You get a local service while a remote one was expected

A request may be fulfilled locally or remotely, depending on the service registration and the current state of Visual Studio. The default scope is ServiceAudience.Process, which means the brokered service can only be activated when it's proffered from the same process as the client.

When a brokered service should be exposed from a Live Share host to a connected guest but the ServiceAudience is limited to local scopes, a request from a Live Share guest will activate the brokered service from that same machine rather than the host. Update registration to include ServiceAudience.LiveShareGuest to expose your brokered services over Live Share. You may also need to set ProvideBrokeredServiceAttribute.AllowTransitiveGuestClients to true as well.

Important

Registration for the brokered service must exist on both the Live Share guest and the host to support the guest in activating the brokered service from the host.

When exposing a brokered service over Live Share, please review How to secure a brokered service.

Issues when proffering a service

A brokered service must be proffered from an AsyncPackage class unless the brokered service is exported via MEF, as described in How to provide a brokered service.

An attempt to proffer a brokered service will throw an exception if any of these conditions are true:

  • The moniker for the service being proffered doesn't exactly match (name and version) a service that has been registered.
  • A factory has already been proffered for the same service moniker.

The result of a call to IBrokeredServiceContainer.Proffer is an IDisposable. A brokered service becomes unavailable to new requests after this value is disposed. When your brokered service has specific affinity to some context such as an open solution, it may be appropriate to only proffer the brokered service when that context is active. It isn't necessary to retain and dispose of this value when your package is disposed.

Tracing RPC between client and service

Once a connection between client and service is established, tracing their communication can be useful, particularly when they are in different processes.

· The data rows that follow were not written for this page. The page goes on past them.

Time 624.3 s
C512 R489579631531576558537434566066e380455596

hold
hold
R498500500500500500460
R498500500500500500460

By default, traces of communications between brokered services that span processes (such that RPC applies) are recorded in .svclog files found in the %TEMP%\VSLogs directory. These xml files are best viewed with the Service Trace Viewer. This tool can open many .svclog files at once and stitch them together to form a multi-party graph to make understanding the RPC between client and service much easier.

A brokered service itself can trace directly to add to these .svclog trace files, further aiding diagnostics of brokered service behavior. Any traces saved to %TEMP%\VSLogs might be collected when the "Report a Problem" command is invoked and the user elects to share logs.

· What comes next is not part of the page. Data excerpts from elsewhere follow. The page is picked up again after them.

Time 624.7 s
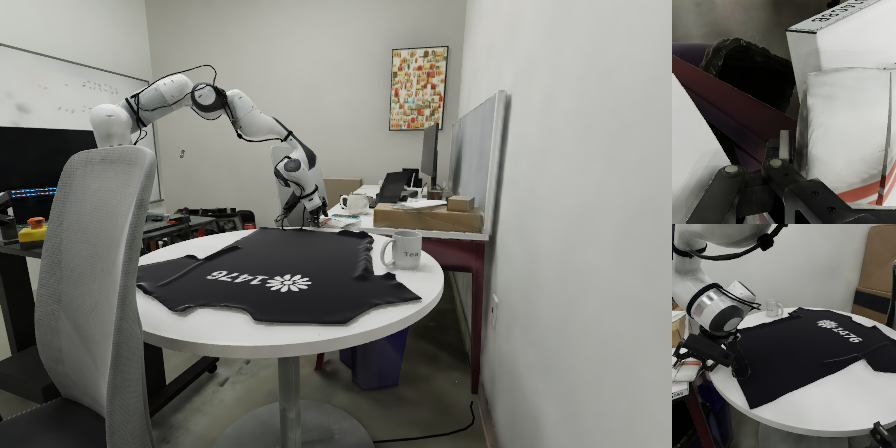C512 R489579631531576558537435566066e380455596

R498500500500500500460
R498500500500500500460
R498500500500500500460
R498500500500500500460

To trace your own messages such that they can be easily discovered and combined with other .svclog traces, your code (whether a brokered service or not) can do something like this:

// Define your log's ID, a namespace-like fully qualified name.
// In general it is expected that you follow you team's assembly namespace.
// Also an optional parameter, the ServiceMoniker for your service
var myLogId = new LogId("Microsoft.SomeTeam.MyLogName", serviceId: null);

var requestedLevel = new LoggingLevelSettings(SourceLevels.Warning | SourceLevels.ActivityTracing);
var myLogOptions = new LoggerOptions(requestedLevel, PrivacyFlags.MayContainPrivateInformation);

TraceSource myTraceSource;
using (TraceConfiguration traceConfig = await TraceConfiguration.CreateTraceConfigurationInstanceAsync(serviceBroker, ownsServiceBroker: false, cancellationToken))
{
    myTraceSource = await traceConfig.RegisterLogSourceAsync(myLogId, myLogOptions, traceSource: null, cancellationToken);
}

The myTraceSource can now be used for tracing, as it has the appropriate listeners added to write your traces to a .svclog file. If you already have a TraceSource you wish to use, pass it to the RegisterLogSourceAsync method and discard the result as the listeners will be added to your existing TraceSource.

When tracing from a brokered service that serves a remote client, an activity is automatically assigned to the ExecutionContext that your code runs within that allows the svclog to be stitched together with the client's svclog in order to see a holistic view using the Service Trace Viewer.